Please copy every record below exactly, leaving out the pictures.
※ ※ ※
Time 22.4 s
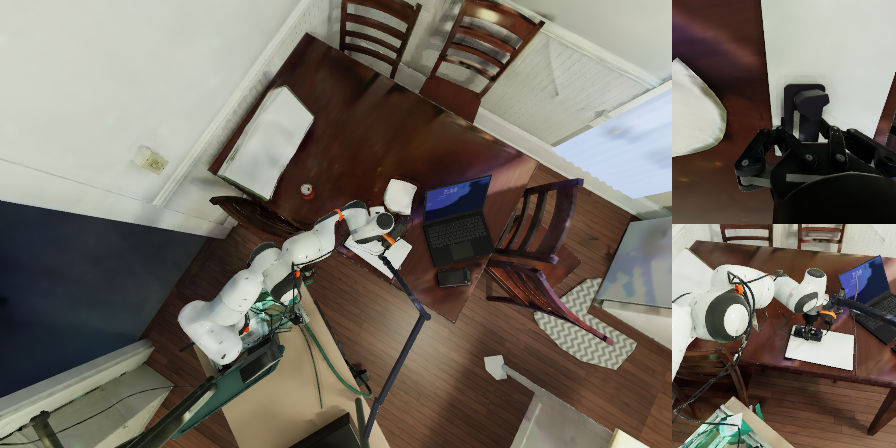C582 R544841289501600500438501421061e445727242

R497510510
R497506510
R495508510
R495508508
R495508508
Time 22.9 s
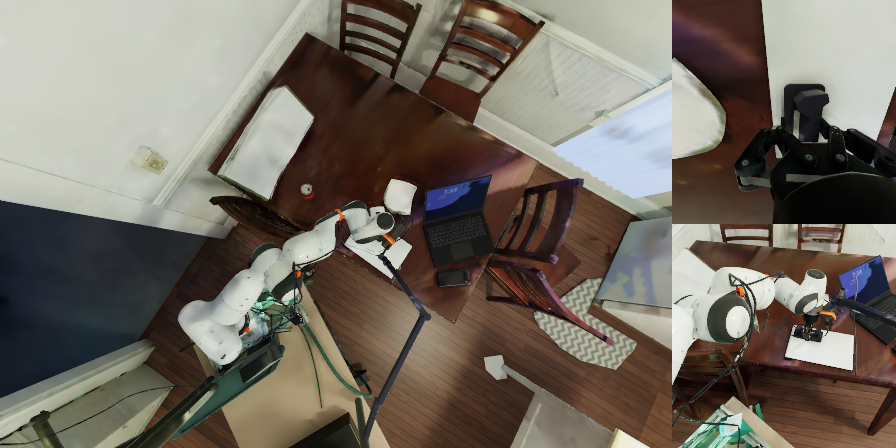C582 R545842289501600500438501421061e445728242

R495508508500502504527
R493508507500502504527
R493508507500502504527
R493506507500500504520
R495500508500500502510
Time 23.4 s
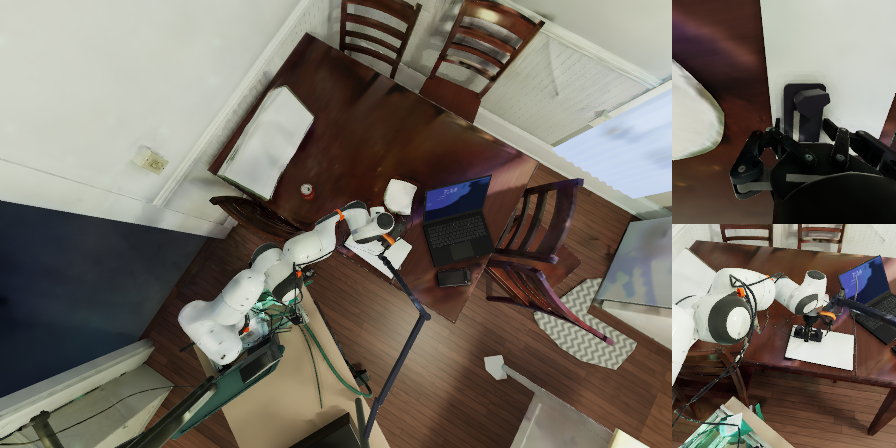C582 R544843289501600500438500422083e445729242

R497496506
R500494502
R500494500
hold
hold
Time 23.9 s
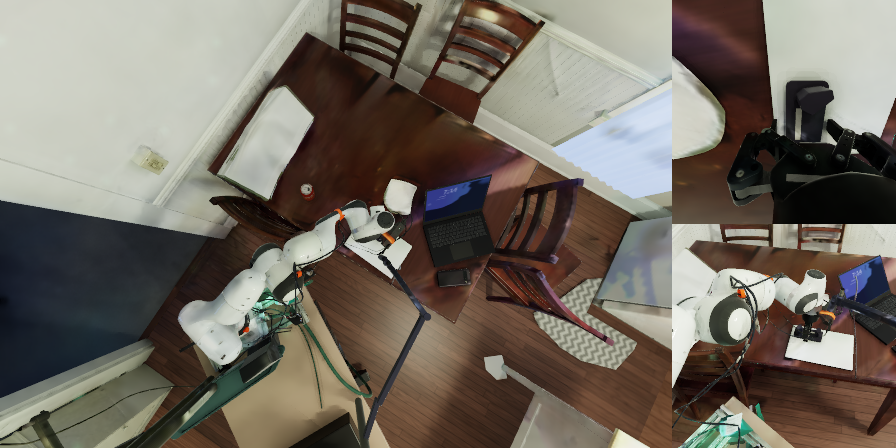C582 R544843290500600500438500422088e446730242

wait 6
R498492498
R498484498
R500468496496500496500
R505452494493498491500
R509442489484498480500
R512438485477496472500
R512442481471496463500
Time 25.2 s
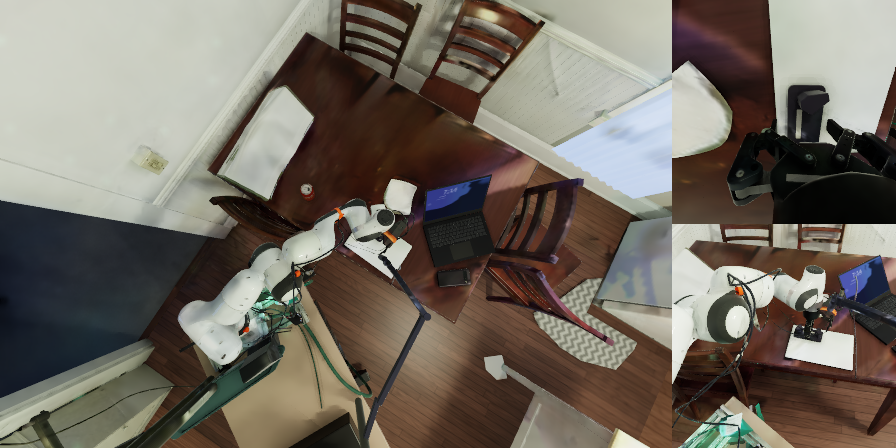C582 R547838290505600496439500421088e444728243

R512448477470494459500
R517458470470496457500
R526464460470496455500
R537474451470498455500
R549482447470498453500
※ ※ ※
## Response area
Time 22.4 s
C582 R544841289501600500438501421061e445727242

R497510510
R497506510
R495508510
R495508508
R495508508
Time 22.9 s
C582 R545842289501600500438501421061e445728242

R495508508500502504527
R493508507500502504527
R493508507500502504527
R493506507500500504520
R495500508500500502510
Time 23.4 s
C582 R544843289501600500438500422083e445729242

R497496506
R500494502
R500494500
hold
hold
Time 23.9 s
C582 R544843290500600500438500422088e446730242

wait 6
R498492498
R498484498
R500468496496500496500
R505452494493498491500
R509442489484498480500
R512438485477496472500
R512442481471496463500
Time 25.2 s
C582 R547838290505600496439500421088e444728243

R512448477470494459500
R517458470470496457500
R526464460470496455500
R537474451470498455500
R549482447470498453500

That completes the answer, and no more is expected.